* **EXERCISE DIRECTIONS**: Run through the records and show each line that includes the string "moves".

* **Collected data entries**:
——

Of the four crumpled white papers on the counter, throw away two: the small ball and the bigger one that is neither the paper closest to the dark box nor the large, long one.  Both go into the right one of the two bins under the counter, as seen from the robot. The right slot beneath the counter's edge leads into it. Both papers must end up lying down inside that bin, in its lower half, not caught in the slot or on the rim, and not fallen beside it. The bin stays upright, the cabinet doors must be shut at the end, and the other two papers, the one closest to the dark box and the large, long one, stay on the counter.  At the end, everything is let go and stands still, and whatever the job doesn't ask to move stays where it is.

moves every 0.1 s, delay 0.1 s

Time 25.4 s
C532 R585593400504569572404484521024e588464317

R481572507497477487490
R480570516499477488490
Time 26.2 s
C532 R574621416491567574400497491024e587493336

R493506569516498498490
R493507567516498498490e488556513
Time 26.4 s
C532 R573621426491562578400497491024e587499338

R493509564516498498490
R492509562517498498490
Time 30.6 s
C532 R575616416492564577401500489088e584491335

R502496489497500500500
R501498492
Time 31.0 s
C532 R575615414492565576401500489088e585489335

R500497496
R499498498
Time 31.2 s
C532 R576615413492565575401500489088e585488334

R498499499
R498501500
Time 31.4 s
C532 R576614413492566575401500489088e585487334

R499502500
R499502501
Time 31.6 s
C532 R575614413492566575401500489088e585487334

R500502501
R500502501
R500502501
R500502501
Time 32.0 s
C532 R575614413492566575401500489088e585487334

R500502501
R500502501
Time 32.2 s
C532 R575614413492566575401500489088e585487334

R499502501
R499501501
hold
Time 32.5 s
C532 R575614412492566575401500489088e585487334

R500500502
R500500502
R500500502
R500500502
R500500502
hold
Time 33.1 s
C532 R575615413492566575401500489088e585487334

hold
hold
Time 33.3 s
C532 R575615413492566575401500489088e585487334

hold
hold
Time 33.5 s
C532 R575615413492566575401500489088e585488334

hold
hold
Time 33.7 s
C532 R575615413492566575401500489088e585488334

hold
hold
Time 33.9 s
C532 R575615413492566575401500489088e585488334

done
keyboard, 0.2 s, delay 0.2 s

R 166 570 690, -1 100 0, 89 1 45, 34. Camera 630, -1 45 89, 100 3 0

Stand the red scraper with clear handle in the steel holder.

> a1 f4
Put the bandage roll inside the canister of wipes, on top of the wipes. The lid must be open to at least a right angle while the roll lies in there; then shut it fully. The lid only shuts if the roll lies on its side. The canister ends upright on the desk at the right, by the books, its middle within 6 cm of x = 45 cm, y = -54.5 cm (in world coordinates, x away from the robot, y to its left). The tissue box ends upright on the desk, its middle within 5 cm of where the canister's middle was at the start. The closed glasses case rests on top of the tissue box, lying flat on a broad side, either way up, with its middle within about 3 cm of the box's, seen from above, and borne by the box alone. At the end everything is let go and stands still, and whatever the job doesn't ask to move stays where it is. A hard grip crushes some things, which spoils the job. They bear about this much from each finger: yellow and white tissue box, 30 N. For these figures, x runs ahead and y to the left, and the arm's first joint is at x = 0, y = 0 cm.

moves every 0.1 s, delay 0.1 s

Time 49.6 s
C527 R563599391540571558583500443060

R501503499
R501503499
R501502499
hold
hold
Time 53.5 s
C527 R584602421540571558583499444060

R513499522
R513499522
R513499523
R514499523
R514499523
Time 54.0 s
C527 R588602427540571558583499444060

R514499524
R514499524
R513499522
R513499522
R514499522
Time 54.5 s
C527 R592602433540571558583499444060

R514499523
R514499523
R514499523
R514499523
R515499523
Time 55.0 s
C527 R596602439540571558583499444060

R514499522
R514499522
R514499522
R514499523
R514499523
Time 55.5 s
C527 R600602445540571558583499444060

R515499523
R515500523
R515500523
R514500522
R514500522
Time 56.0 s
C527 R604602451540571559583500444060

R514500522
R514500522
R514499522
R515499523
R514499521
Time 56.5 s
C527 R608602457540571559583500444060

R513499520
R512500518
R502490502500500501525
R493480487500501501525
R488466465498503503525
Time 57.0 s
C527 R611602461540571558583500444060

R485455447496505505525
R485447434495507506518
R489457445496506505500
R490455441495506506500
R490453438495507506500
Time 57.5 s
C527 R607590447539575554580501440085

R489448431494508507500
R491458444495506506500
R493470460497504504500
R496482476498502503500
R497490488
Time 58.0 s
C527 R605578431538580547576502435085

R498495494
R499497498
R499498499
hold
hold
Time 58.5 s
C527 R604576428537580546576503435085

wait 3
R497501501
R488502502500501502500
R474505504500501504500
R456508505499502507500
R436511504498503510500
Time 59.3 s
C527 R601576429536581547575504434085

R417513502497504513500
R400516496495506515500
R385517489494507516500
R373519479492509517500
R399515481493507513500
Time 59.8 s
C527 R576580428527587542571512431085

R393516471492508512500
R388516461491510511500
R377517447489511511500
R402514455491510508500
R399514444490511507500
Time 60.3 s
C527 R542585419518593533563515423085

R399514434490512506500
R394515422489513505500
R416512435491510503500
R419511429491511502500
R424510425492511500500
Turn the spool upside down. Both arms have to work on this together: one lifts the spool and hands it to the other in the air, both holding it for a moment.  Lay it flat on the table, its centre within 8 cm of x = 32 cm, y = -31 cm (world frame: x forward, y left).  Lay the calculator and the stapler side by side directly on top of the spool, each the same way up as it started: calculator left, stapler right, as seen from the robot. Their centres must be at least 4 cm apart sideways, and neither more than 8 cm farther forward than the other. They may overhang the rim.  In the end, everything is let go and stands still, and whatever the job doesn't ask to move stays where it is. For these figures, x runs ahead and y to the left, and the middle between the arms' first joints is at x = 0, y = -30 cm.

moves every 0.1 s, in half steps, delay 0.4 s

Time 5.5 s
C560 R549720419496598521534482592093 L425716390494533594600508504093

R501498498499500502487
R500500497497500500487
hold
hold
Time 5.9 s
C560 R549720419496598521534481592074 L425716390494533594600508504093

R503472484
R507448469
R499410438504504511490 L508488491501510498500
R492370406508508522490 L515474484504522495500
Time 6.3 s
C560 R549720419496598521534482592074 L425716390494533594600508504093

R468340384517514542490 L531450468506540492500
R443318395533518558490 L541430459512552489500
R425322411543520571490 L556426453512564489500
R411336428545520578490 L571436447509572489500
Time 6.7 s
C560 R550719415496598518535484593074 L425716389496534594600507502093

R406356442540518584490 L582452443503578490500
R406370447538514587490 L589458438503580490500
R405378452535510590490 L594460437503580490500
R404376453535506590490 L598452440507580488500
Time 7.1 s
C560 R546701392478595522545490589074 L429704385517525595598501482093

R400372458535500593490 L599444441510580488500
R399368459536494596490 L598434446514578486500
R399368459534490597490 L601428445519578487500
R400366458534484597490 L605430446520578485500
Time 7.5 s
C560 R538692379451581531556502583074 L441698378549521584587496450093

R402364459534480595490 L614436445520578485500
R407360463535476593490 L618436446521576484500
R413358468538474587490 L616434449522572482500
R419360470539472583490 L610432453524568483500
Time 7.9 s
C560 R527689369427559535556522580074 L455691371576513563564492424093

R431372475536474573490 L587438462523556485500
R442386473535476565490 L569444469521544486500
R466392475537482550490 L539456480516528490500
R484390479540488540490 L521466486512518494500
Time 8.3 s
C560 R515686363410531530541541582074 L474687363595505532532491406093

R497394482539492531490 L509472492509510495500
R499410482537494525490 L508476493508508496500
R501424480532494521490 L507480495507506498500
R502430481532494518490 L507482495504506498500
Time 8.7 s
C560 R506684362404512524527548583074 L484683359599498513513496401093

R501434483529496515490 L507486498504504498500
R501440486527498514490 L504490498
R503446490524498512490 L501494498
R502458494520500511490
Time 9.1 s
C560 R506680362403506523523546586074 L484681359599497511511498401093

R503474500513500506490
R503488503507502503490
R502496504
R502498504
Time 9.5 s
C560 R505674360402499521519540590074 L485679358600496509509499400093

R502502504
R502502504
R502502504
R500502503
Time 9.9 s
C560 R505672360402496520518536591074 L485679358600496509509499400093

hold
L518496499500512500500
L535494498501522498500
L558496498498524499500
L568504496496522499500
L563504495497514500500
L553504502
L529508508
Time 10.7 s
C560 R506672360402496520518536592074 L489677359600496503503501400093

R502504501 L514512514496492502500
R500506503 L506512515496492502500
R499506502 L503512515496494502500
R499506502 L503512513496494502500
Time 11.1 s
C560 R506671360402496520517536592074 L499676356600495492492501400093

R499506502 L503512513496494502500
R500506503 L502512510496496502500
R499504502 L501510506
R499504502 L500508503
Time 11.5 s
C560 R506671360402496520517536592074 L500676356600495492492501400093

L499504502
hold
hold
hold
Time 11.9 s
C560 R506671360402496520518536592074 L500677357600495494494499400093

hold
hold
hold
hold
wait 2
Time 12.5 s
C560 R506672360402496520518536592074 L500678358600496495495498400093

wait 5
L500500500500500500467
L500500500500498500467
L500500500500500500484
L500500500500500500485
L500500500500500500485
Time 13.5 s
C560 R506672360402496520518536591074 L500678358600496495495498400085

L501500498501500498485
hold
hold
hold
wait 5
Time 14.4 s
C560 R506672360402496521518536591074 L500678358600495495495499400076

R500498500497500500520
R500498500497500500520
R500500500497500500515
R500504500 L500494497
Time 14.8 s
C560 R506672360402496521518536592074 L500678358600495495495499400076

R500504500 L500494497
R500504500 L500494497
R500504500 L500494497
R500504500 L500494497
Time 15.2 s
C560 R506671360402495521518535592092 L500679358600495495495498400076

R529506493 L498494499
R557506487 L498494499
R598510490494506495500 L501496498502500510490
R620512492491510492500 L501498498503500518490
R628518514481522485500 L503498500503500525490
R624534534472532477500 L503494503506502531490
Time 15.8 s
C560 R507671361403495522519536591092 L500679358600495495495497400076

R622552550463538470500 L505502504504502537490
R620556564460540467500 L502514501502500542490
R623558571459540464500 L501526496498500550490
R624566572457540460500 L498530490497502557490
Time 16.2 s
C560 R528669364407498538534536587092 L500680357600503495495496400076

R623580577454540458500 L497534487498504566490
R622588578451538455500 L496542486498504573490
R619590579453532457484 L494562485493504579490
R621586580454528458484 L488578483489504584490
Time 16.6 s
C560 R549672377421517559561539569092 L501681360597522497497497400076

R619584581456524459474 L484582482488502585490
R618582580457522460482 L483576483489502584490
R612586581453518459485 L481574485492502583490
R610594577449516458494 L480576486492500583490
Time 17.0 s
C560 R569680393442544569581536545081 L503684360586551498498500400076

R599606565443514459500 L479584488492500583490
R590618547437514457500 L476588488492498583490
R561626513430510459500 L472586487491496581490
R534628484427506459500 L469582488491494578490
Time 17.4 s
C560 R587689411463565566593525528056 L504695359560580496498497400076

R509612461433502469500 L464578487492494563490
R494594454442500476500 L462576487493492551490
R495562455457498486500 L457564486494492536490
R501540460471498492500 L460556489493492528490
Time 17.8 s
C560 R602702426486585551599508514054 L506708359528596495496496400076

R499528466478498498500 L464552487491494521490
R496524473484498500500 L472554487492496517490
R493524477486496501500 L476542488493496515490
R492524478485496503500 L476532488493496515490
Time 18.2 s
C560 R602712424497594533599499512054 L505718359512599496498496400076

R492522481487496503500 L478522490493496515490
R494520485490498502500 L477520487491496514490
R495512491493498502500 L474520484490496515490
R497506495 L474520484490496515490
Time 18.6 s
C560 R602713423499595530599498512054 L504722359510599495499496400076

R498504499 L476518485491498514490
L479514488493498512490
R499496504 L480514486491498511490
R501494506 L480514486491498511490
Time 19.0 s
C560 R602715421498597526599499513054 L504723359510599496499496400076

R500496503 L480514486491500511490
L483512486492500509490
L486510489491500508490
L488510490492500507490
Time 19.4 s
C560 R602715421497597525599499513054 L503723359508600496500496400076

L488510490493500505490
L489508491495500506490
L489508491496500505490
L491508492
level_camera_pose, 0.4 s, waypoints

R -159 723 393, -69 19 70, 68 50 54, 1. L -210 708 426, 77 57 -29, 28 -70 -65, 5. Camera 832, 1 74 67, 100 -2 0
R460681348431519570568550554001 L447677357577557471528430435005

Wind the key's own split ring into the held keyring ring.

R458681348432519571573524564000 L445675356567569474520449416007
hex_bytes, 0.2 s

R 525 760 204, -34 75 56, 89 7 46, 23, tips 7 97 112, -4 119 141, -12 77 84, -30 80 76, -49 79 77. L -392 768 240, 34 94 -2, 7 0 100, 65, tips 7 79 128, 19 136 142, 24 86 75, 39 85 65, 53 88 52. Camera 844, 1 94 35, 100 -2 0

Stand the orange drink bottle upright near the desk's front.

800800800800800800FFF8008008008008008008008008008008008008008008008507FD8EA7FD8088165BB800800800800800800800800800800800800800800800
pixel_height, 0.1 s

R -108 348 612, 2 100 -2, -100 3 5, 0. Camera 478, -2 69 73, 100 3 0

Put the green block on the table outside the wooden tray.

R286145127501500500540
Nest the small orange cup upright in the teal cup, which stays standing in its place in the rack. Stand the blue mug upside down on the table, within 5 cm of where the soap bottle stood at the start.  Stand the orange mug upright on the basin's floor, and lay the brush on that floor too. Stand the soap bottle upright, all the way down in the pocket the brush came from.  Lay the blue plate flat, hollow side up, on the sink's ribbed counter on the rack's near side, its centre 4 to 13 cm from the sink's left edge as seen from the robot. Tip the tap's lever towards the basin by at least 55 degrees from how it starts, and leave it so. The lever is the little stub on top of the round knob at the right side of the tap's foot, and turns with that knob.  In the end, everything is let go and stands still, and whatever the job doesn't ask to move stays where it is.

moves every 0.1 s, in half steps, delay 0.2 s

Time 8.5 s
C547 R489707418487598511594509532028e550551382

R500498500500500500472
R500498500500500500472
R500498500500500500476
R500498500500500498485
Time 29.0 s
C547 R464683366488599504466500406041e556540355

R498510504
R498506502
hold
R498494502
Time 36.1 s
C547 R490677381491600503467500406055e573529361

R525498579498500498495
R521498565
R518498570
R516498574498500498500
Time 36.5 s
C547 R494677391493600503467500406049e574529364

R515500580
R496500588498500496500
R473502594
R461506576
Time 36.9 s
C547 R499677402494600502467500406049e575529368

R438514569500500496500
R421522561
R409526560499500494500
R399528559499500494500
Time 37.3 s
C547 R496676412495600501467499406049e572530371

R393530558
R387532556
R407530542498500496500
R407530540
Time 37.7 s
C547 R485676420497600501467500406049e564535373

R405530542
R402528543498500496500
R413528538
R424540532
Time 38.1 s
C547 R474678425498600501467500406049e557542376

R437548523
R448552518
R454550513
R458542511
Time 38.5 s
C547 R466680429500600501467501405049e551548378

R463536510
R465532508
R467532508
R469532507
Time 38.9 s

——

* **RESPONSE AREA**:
moves every 0.1 s, delay 0.1 s
moves every 0.1 s, delay 0.1 s
moves every 0.1 s, in half steps, delay 0.4 s
moves every 0.1 s, in half steps, delay 0.2 s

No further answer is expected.